After the previous day’s climbs, we take it easier today, following the Nakdong River Bicycle Path. Aside from a brief steep section at the start and some gentle undulations, our route is mostly flat, tracing Korea’s longest river. We cross scenic bridges and weirs, passing through expansive rice fields and quiet rural communities. This tranquility is briefly interrupted around 45 km when we skirt Gumi, the “Silicon Valley of Korea,” home to major electronics and tech industries. From the bike lane, we glimpse its many factories before continuing south to Waegwan. Despite the town’s peaceful atmosphere, Waegwan witnessed fierce battles during the Korean War, as U.S. and South Korean forces fought to defend the vital Nakdong River crossing from North Korean troops. In the afternoon, you can explore this history at the Patriots & Peace Memorial or hike to the Hill 303 Korean War Memorial, a reflective spot with sweeping views. In the evening, we come together for another Korean feast.
Departing from Waegwan, we continue meandering south along the Nakdong River. After around 25 km, we stop at “The Arc,” a futuristic art installation that, at first glance, looks like a spaceship, but when seen in harmony with the surrounding rivers, reveals its more earthly design! We’re now near Daegu, Korea’s fourth-largest city, but we stick to the Nakdong Bicycle Path, riding through an agrarian hinterland and tackling a rapid succession of hills as we glide along elevated escarpments rising above the river. After lunch and treating ourselves to Korean desserts at an open-air market, the scenery shifts to wild marshes filled with tall reeds. This area is part of Korea’s largest system of inland wetlands, many of which are being conserved as safe havens for migratory birds. We conclude our journey in Upo, renowned as the largest of these inland wetlands in South Korea, where we spend the night at an upscale upcountry B&B.
We start the day on quiet backroads in the beautiful Upo Wetland Nature Reserve, passing a network of lakes, ponds, and marshes inhabited by wild plants and wading birds. After around 5 km, we re-enter a rural world of rice, soybeans, corn, and vegetables grown in the small valleys of forest-clad, rolling hills.
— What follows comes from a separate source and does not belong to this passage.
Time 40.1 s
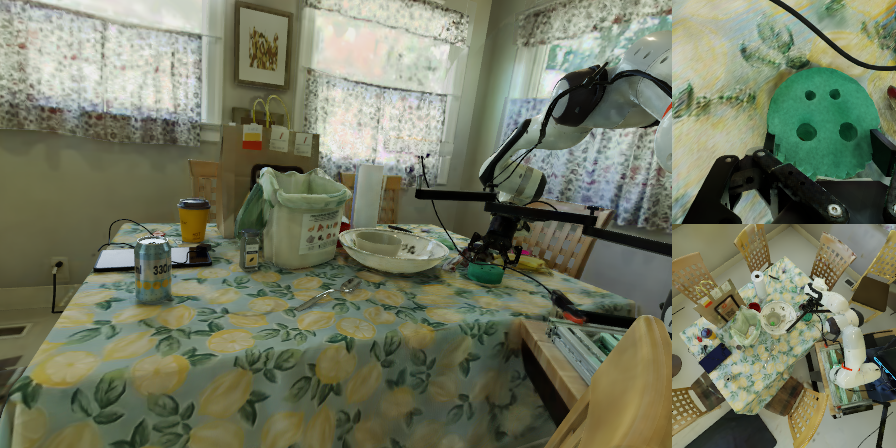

A series of short but steep climbs keeps our legs busy while we enjoy the scenery. By around 30 km, we’re back on the banks of the Nakdong River, crossing it several times via scenic bridges as we follow the bike path south to the small city of Jinyeong. We stay in the heart of town, offering a glimpse into urban Korean life away from the major centres. For dinner, we head to a favourite BBQ spot, followed by an optional beer and karaoke session!
It’s time for the home stretch! Our final ride brings us to South Korea’s east coast and the bustling seaside metropolis of Busan. Starting from Jinyeong, we make our way back towards the Nakdong River and follow its course south until, at around 50 km, we bid farewell to the waterway that has kept us company for several days. Separating the river valley from the coast is a hilly, forested spine of low-rising mountains colloquially known as the “Busan Alps.” We climb to the top of a pass, tackling some switchbacks along a 6 km ascent with an average 5–6% gradient. After a breather at the summit, we enjoy a glorious descent punctuated with epic views over Busan city. The final 10 km take us mostly along bike paths that trace urban streams, sheltering us from traffic as we approach our final destination: Gwangalli Beach. One of Busan’s most beloved urban beaches, it offers fine white sand to the front and a lively promenade to the back. After reaching our hotel, feel free to dip your toes in the East Sea before we reconvene for a farewell dinner nearby. Tonight, we let the beers and soju flow as we toast the achievement of traversing the length of South Korea by bike!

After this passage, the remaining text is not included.